2. No misrepresentations: Based on my knowledge, having exercised reasonable diligence, the interim filings do not contain any untrue statement of a material fact or omit to state a material fact required to be stated or that is necessary to make a statement not misleading in light of the circumstances under which it was made, with respect to the period covered by the interim filings.
3. Fair presentation: Based on my knowledge, having exercised reasonable diligence, the interim financial report together with the other financial information included in the interim filings fairly present in all material respects the financial condition, financial performance and cash flows of the issuer, as of the date of and for the periods presented in the interim filings.
4. Responsibility: The issuer’s other certifying officer(s) and I are responsible for establishing and maintaining disclosure controls and procedures (DC&P) and internal control over financial reporting (ICFR), as those terms are defined in National Instrument 52-109 Certification of Disclosure in Issuers’ Annual and Interim Filings, for the issuer.
5. Design: Subject to the limitations, if any, described in paragraphs 5.2 and 5.3, the issuer’s other certifying officer(s) and I have, as at the end of the period covered by the interim filings
- designed DC&P, or caused it to be designed under our supervision, to provide reasonable assurance that
- material information relating to the issuer is made known to us by others, particularly during the period in which the interim filings are being prepared; and
- information required to be disclosed by the issuer in its annual filings, interim filings or other reports filed or submitted by it under securities legislation is recorded, processed, summarized and reported within the time periods specified in securities legislation; and
- designed ICFR, or caused it to be designed under our supervision, to provide reasonable assurance regarding the reliability of financial reporting and the preparation of financial statements for external purposes in accordance with the issuer’s GAAP.
5.1 Control framework: The control framework the issuer’s other certifying officer(s) and I used to design the issuer’s ICFR is <insert the name of the control framework used>.
<insert paragraph 5.2 or 5.3 if applicable.
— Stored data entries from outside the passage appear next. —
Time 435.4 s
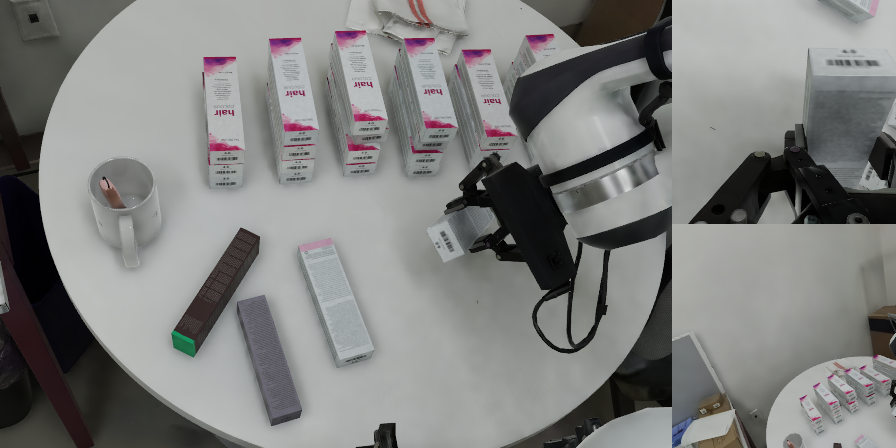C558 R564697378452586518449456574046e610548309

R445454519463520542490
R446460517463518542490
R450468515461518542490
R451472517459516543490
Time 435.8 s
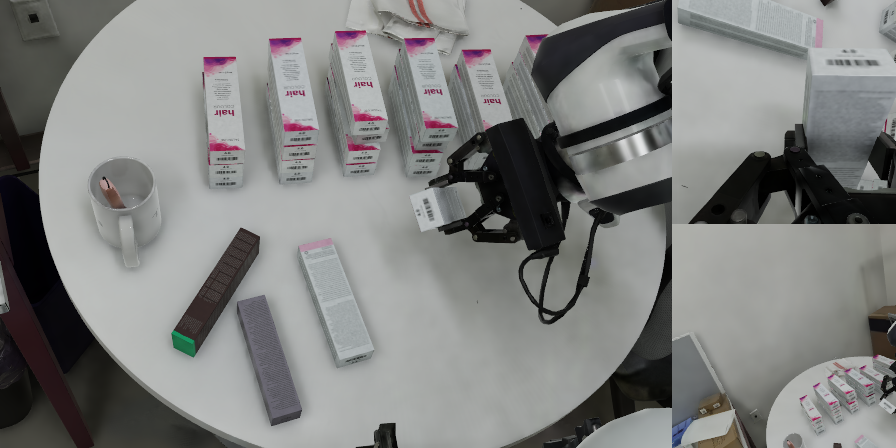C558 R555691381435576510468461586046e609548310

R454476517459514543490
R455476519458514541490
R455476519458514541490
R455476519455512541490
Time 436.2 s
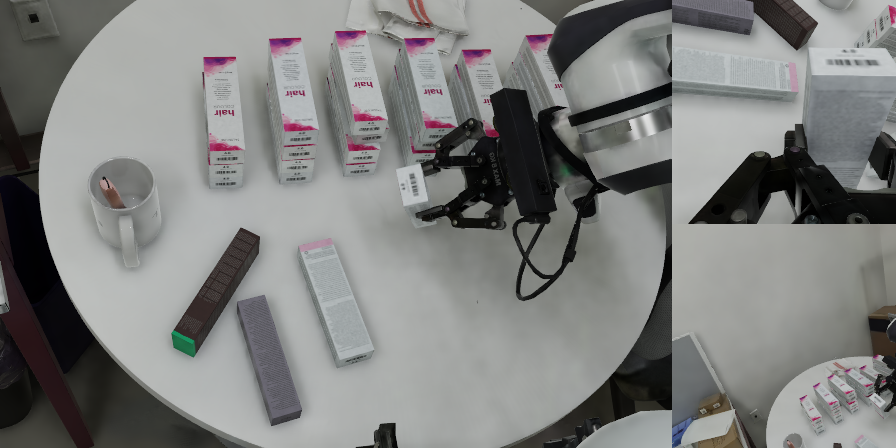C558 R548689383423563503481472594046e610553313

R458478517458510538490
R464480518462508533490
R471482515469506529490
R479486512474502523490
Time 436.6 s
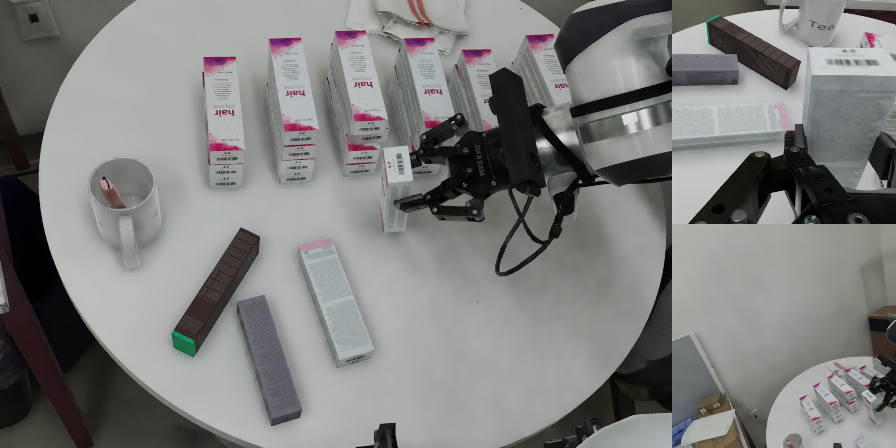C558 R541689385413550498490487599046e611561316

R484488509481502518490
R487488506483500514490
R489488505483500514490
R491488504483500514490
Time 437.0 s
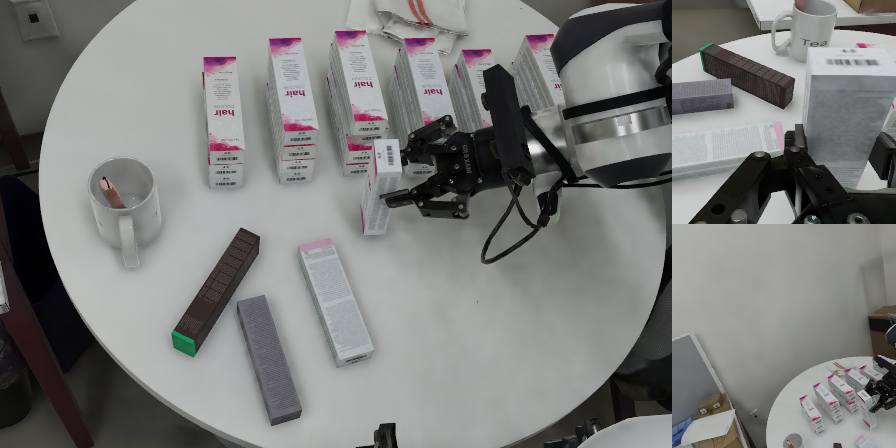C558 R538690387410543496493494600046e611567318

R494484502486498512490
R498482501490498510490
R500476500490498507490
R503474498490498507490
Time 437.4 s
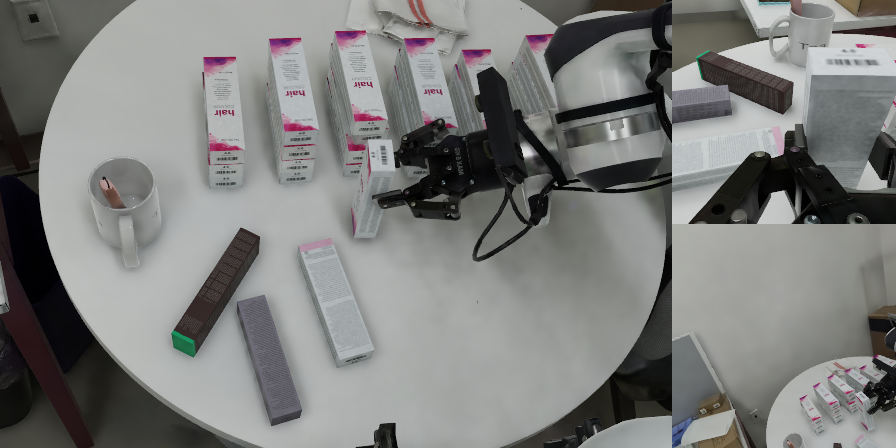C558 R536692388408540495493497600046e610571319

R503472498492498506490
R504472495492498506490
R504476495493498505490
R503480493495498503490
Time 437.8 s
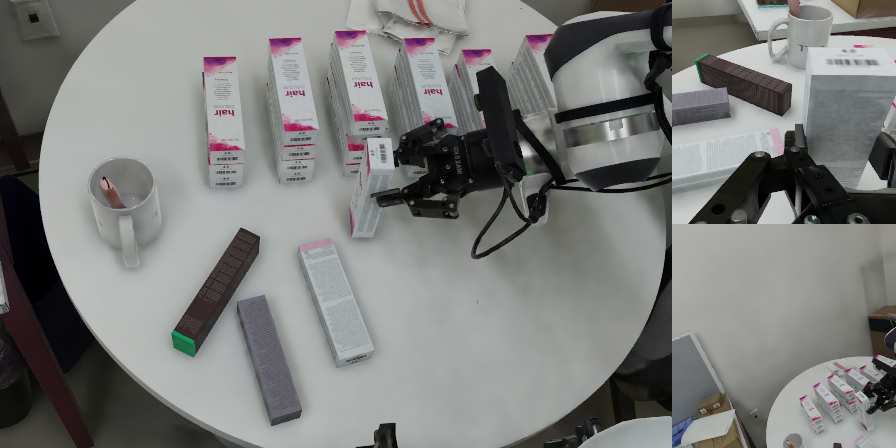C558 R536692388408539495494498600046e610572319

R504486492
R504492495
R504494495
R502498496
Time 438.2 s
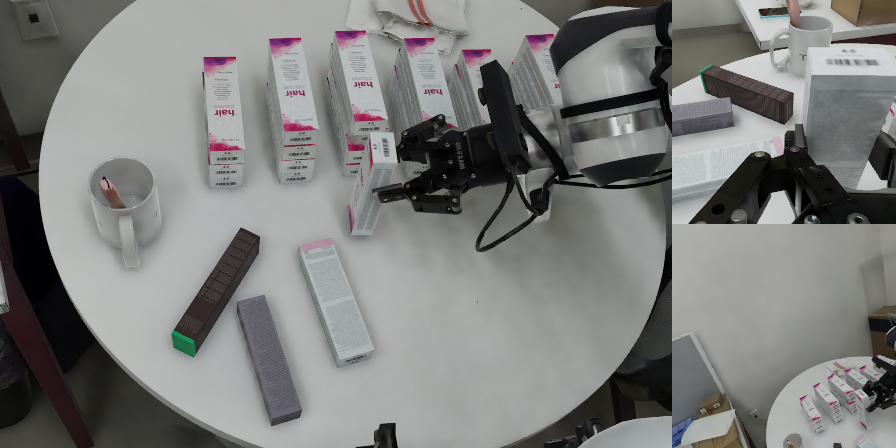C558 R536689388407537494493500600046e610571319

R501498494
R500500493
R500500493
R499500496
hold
If paragraph 5.2 or 5.3 is not applicable, insert “5.2 N/A” or “5.3 N/A” as applicable. For paragraph 5.3, include (a)(i), (a)(ii) or (a)(iii) as applicable, and subparagraph (b).>
5.2 ICFR – material weakness relating to design:The issuer has disclosed in its interim MD&A for each material weakness relating to design existing at the end of the interim period
- a description of the material weakness;
- the impact of the material weakness on the issuer’s financial reporting and its ICFR; and
- the issuer’s current plans, if any, or any actions already undertaken, for remediating the material weakness.
5.3 Limitation on scope of design: The issuer has disclosed in its interim MD&A
- the fact that the issuer’s other certifying officer(s) and I have limited the scope of our design of DC&P and ICFR to exclude controls, policies and procedures of
- a proportionately consolidated entity in which the issuer has an interest;
- a special purpose entity in which the issuer has an interest; or
- a business that the issuer acquired not more than 365 days before the last day of the period covered by the interim filings; and
- summary financial information about the proportionately consolidated entity, special purpose entity or business that the issuer acquired that has been proportionately consolidated or consolidated in the issuer’s financial statements.
6. Reporting changes in ICFR: The issuer has disclosed in its interim MD&A any change in the issuer’s ICFR that occurred during the period beginning on <insert the date immediately following the end of the period in respect of which the issuer made its most recent interim or annual filing, as applicable> and ended on <insert the last day of the period covered by the interim filings> that has materially affected, or is reasonably likely to materially affect, the issuer’s ICFR.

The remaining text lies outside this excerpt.